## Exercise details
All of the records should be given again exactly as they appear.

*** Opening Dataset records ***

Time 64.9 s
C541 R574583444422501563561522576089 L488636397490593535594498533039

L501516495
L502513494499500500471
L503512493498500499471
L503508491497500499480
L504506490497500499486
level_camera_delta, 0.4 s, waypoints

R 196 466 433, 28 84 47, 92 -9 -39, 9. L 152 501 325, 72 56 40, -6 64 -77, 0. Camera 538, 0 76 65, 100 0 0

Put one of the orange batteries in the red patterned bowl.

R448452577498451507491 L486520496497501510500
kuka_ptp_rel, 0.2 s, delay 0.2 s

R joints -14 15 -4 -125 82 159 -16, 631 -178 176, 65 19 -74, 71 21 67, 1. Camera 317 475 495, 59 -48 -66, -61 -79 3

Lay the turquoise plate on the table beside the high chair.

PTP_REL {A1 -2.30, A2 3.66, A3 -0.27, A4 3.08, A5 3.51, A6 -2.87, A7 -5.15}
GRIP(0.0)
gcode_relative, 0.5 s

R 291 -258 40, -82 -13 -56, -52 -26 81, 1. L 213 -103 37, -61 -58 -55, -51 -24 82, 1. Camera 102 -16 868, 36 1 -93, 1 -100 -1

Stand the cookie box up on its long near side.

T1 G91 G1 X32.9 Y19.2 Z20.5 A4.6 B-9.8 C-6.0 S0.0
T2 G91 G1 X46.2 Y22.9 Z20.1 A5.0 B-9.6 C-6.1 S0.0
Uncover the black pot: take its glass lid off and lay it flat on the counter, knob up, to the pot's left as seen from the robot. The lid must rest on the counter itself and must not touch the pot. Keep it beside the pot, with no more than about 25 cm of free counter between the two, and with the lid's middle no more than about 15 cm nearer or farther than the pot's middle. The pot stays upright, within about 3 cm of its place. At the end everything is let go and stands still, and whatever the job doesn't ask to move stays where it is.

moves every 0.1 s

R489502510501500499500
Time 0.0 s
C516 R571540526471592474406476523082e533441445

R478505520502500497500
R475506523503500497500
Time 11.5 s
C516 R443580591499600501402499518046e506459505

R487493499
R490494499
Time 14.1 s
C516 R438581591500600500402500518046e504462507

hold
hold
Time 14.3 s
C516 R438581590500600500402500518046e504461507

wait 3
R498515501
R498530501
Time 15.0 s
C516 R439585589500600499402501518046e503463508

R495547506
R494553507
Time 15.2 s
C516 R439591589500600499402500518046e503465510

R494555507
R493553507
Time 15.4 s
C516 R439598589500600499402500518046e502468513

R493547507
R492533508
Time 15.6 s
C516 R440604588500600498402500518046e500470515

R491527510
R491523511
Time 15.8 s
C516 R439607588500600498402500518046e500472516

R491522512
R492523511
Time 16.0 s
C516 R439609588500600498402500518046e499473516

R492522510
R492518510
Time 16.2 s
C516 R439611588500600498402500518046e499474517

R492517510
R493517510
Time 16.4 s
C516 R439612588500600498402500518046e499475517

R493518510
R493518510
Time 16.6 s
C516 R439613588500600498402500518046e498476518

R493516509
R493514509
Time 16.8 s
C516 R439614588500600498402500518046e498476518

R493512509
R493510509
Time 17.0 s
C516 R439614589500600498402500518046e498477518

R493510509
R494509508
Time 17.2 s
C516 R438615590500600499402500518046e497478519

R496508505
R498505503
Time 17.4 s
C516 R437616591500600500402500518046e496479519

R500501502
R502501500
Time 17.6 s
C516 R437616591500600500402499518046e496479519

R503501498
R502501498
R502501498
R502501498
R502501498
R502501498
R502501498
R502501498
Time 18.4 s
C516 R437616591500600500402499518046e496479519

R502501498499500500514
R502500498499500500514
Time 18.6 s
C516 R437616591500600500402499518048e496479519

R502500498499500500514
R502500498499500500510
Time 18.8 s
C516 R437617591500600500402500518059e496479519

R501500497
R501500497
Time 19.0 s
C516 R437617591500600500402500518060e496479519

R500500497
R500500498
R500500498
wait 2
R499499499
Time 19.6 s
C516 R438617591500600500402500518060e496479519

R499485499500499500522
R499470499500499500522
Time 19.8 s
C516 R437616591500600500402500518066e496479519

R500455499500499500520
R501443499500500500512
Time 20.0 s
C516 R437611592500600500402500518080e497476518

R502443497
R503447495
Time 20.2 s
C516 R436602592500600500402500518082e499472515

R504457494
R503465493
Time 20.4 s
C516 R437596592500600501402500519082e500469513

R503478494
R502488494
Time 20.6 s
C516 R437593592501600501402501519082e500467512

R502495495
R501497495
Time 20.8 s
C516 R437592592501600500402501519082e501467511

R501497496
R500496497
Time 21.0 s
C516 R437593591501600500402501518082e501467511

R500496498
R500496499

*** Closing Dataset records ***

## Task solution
Time 64.9 s
C541 R574583444422501563561522576089 L488636397490593535594498533039

L501516495
L502513494499500500471
L503512493498500499471
L503508491497500499480
L504506490497500499486
level_camera_delta, 0.4 s, waypoints

R 196 466 433, 28 84 47, 92 -9 -39, 9. L 152 501 325, 72 56 40, -6 64 -77, 0. Camera 538, 0 76 65, 100 0 0

Put one of the orange batteries in the red patterned bowl.

R448452577498451507491 L486520496497501510500
kuka_ptp_rel, 0.2 s, delay 0.2 s

R joints -14 15 -4 -125 82 159 -16, 631 -178 176, 65 19 -74, 71 21 67, 1. Camera 317 475 495, 59 -48 -66, -61 -79 3

Lay the turquoise plate on the table beside the high chair.

PTP_REL {A1 -2.30, A2 3.66, A3 -0.27, A4 3.08, A5 3.51, A6 -2.87, A7 -5.15}
GRIP(0.0)
gcode_relative, 0.5 s

R 291 -258 40, -82 -13 -56, -52 -26 81, 1. L 213 -103 37, -61 -58 -55, -51 -24 82, 1. Camera 102 -16 868, 36 1 -93, 1 -100 -1

Stand the cookie box up on its long near side.

T1 G91 G1 X32.9 Y19.2 Z20.5 A4.6 B-9.8 C-6.0 S0.0
T2 G91 G1 X46.2 Y22.9 Z20.1 A5.0 B-9.6 C-6.1 S0.0
Uncover the black pot: take its glass lid off and lay it flat on the counter, knob up, to the pot's left as seen from the robot. The lid must rest on the counter itself and must not touch the pot. Keep it beside the pot, with no more than about 25 cm of free counter between the two, and with the lid's middle no more than about 15 cm nearer or farther than the pot's middle. The pot stays upright, within about 3 cm of its place. At the end everything is let go and stands still, and whatever the job doesn't ask to move stays where it is.

moves every 0.1 s

R489502510501500499500
Time 0.0 s
C516 R571540526471592474406476523082e533441445

R478505520502500497500
R475506523503500497500
Time 11.5 s
C516 R443580591499600501402499518046e506459505

R487493499
R490494499
Time 14.1 s
C516 R438581591500600500402500518046e504462507

hold
hold
Time 14.3 s
C516 R438581590500600500402500518046e504461507

wait 3
R498515501
R498530501
Time 15.0 s
C516 R439585589500600499402501518046e503463508

R495547506
R494553507
Time 15.2 s
C516 R439591589500600499402500518046e503465510

R494555507
R493553507
Time 15.4 s
C516 R439598589500600499402500518046e502468513

R493547507
R492533508
Time 15.6 s
C516 R440604588500600498402500518046e500470515

R491527510
R491523511
Time 15.8 s
C516 R439607588500600498402500518046e500472516

R491522512
R492523511
Time 16.0 s
C516 R439609588500600498402500518046e499473516

R492522510
R492518510
Time 16.2 s
C516 R439611588500600498402500518046e499474517

R492517510
R493517510
Time 16.4 s
C516 R439612588500600498402500518046e499475517

R493518510
R493518510
Time 16.6 s
C516 R439613588500600498402500518046e498476518

R493516509
R493514509
Time 16.8 s
C516 R439614588500600498402500518046e498476518

R493512509
R493510509
Time 17.0 s
C516 R439614589500600498402500518046e498477518

R493510509
R494509508
Time 17.2 s
C516 R438615590500600499402500518046e497478519

R496508505
R498505503
Time 17.4 s
C516 R437616591500600500402500518046e496479519

R500501502
R502501500
Time 17.6 s
C516 R437616591500600500402499518046e496479519

R503501498
R502501498
R502501498
R502501498
R502501498
R502501498
R502501498
R502501498
Time 18.4 s
C516 R437616591500600500402499518046e496479519

R502501498499500500514
R502500498499500500514
Time 18.6 s
C516 R437616591500600500402499518048e496479519

R502500498499500500514
R502500498499500500510
Time 18.8 s
C516 R437617591500600500402500518059e496479519

R501500497
R501500497
Time 19.0 s
C516 R437617591500600500402500518060e496479519

R500500497
R500500498
R500500498
wait 2
R499499499
Time 19.6 s
C516 R438617591500600500402500518060e496479519

R499485499500499500522
R499470499500499500522
Time 19.8 s
C516 R437616591500600500402500518066e496479519

R500455499500499500520
R501443499500500500512
Time 20.0 s
C516 R437611592500600500402500518080e497476518

R502443497
R503447495
Time 20.2 s
C516 R436602592500600500402500518082e499472515

R504457494
R503465493
Time 20.4 s
C516 R437596592500600501402500519082e500469513

R503478494
R502488494
Time 20.6 s
C516 R437593592501600501402501519082e500467512

R502495495
R501497495
Time 20.8 s
C516 R437592592501600500402501519082e501467511

R501497496
R500496497
Time 21.0 s
C516 R437593591501600500402501518082e501467511

R500496498
R500496499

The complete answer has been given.